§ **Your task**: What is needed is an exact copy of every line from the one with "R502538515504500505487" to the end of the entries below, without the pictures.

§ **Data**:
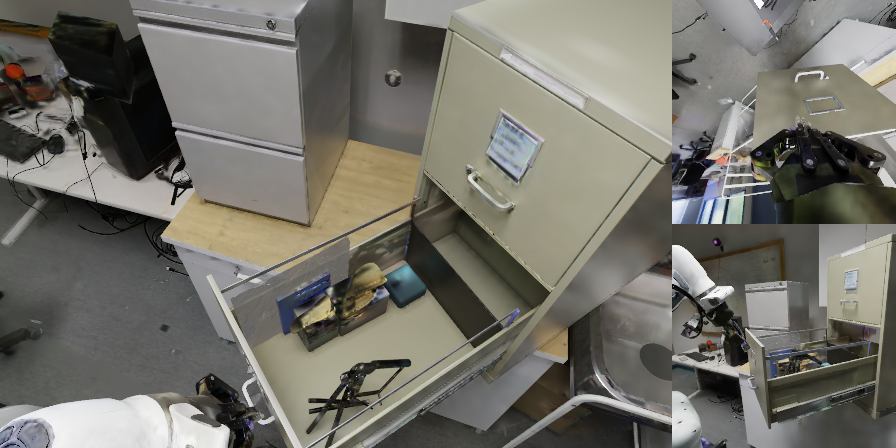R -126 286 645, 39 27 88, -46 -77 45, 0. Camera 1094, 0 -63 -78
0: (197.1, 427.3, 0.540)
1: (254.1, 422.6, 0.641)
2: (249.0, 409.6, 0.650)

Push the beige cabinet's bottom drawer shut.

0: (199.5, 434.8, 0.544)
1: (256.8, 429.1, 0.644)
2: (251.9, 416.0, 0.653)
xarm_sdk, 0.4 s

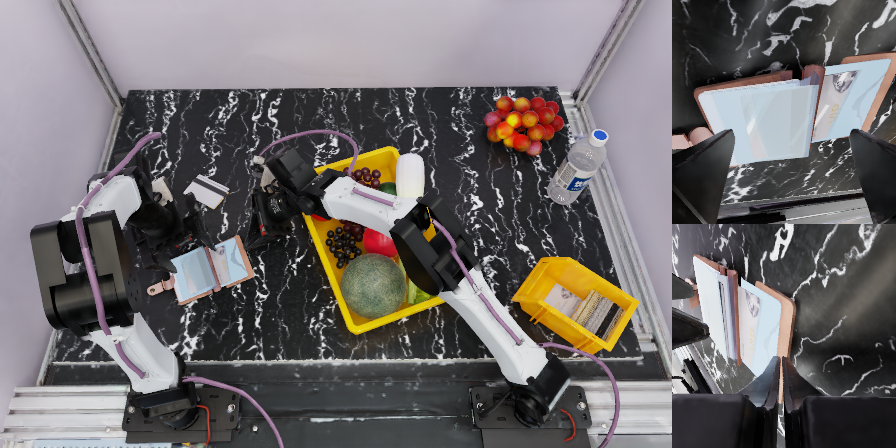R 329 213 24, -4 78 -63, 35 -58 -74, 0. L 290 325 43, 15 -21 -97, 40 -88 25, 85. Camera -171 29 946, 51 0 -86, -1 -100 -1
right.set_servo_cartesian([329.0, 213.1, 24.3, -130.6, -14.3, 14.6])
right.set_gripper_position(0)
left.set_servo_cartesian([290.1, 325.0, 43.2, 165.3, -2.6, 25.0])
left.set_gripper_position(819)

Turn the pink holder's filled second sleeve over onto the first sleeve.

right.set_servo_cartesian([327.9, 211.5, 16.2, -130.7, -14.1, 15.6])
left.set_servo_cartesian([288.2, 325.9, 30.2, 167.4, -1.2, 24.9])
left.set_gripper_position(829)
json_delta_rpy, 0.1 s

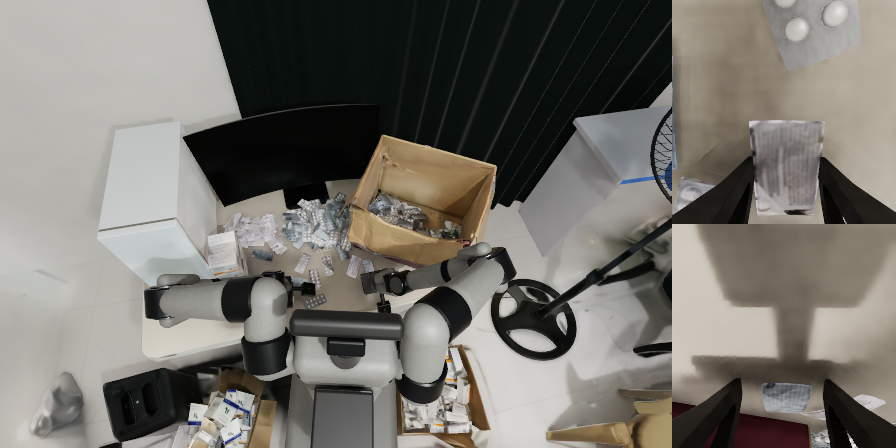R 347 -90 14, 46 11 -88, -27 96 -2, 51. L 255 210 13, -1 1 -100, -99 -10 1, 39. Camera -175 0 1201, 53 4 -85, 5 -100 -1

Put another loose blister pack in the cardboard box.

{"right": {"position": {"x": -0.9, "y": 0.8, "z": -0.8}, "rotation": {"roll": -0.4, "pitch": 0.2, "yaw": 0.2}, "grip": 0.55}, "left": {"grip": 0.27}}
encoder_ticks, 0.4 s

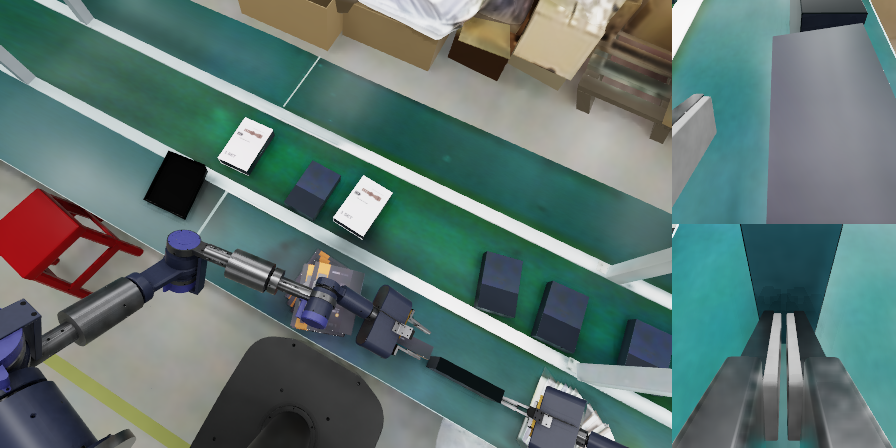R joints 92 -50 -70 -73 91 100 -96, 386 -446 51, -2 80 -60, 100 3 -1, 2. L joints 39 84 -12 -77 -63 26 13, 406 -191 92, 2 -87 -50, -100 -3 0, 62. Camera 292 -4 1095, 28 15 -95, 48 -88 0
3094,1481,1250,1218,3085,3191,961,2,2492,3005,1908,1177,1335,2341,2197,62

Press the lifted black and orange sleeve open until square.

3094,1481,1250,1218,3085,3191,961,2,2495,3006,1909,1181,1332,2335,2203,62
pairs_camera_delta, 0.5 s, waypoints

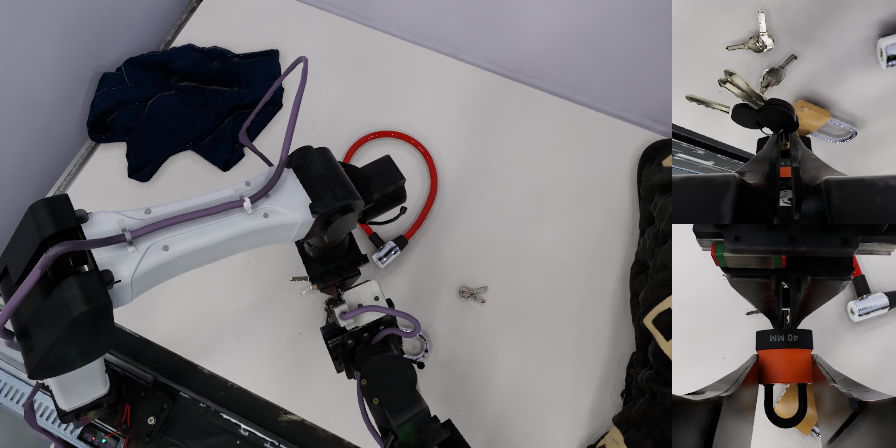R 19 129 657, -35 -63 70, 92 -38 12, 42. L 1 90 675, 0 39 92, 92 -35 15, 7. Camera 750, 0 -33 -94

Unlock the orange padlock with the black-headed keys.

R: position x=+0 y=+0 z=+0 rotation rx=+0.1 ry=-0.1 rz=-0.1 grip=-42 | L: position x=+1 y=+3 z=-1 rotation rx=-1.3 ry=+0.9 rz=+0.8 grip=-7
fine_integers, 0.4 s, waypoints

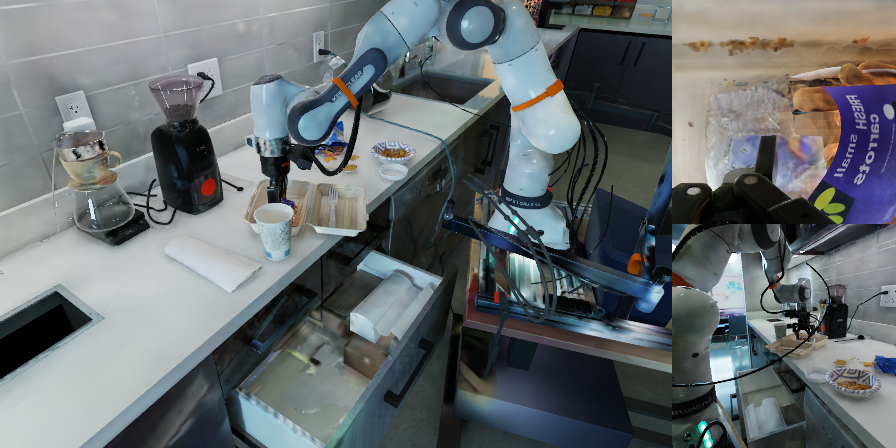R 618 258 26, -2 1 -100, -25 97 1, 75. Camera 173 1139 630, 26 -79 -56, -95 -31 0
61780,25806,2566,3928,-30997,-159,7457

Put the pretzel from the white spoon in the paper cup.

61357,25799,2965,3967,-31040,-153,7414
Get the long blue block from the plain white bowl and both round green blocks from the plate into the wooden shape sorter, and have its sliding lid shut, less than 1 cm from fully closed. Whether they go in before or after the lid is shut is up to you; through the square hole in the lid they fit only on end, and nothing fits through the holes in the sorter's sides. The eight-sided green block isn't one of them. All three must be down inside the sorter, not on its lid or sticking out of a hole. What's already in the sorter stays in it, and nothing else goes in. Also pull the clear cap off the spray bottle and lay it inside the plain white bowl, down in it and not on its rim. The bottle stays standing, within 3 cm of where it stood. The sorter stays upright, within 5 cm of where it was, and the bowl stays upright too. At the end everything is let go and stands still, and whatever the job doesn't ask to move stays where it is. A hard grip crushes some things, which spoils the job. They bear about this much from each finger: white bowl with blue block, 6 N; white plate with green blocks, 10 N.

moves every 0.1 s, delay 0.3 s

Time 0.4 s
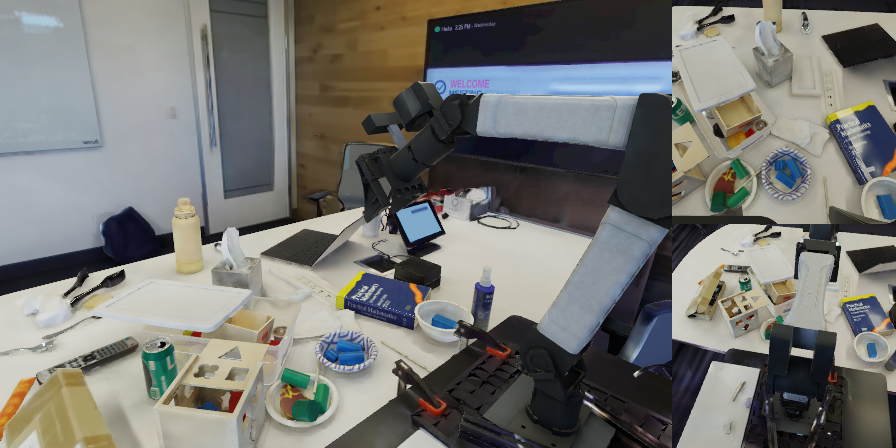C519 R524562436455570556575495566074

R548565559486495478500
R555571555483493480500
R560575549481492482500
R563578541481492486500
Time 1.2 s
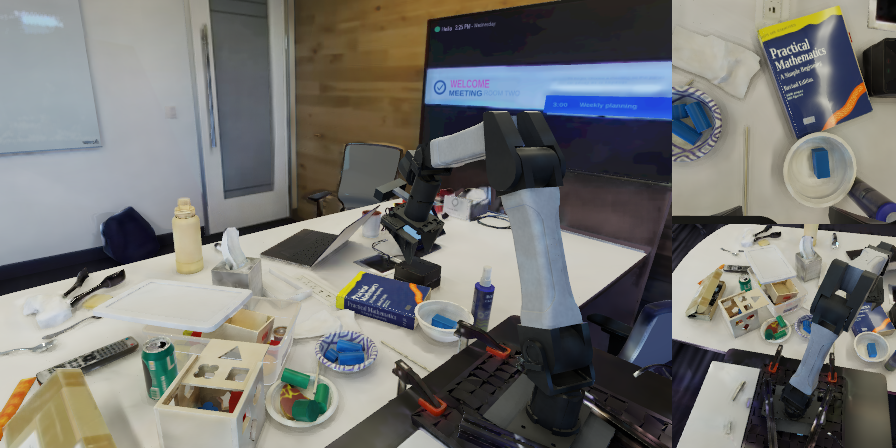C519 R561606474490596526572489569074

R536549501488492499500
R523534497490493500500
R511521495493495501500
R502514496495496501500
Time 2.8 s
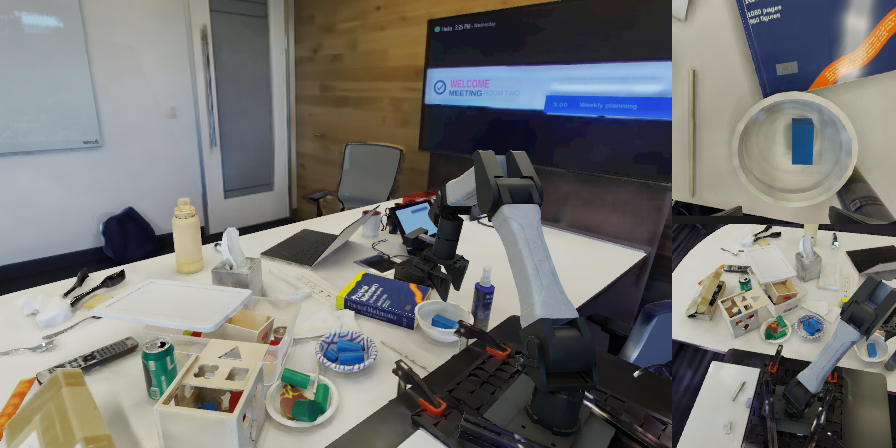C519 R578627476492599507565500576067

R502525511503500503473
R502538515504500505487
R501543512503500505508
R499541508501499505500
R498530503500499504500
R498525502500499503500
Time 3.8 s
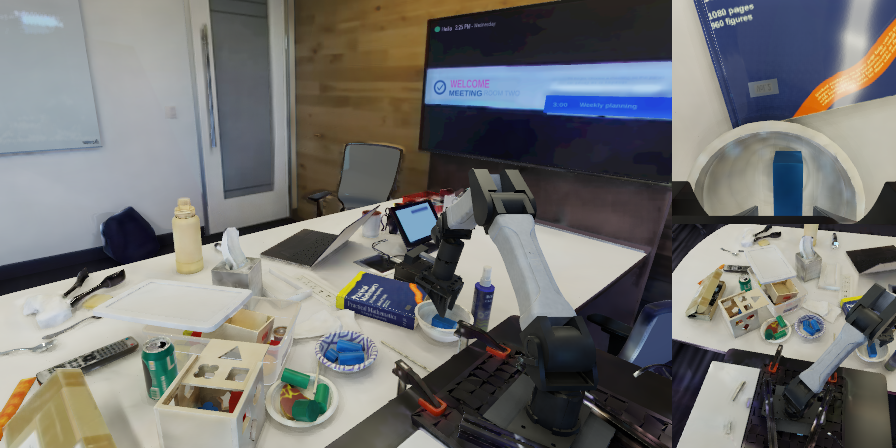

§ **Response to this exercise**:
R502538515504500505487
R501543512503500505508
R499541508501499505500
R498530503500499504500
R498525502500499503500
Time 3.8 s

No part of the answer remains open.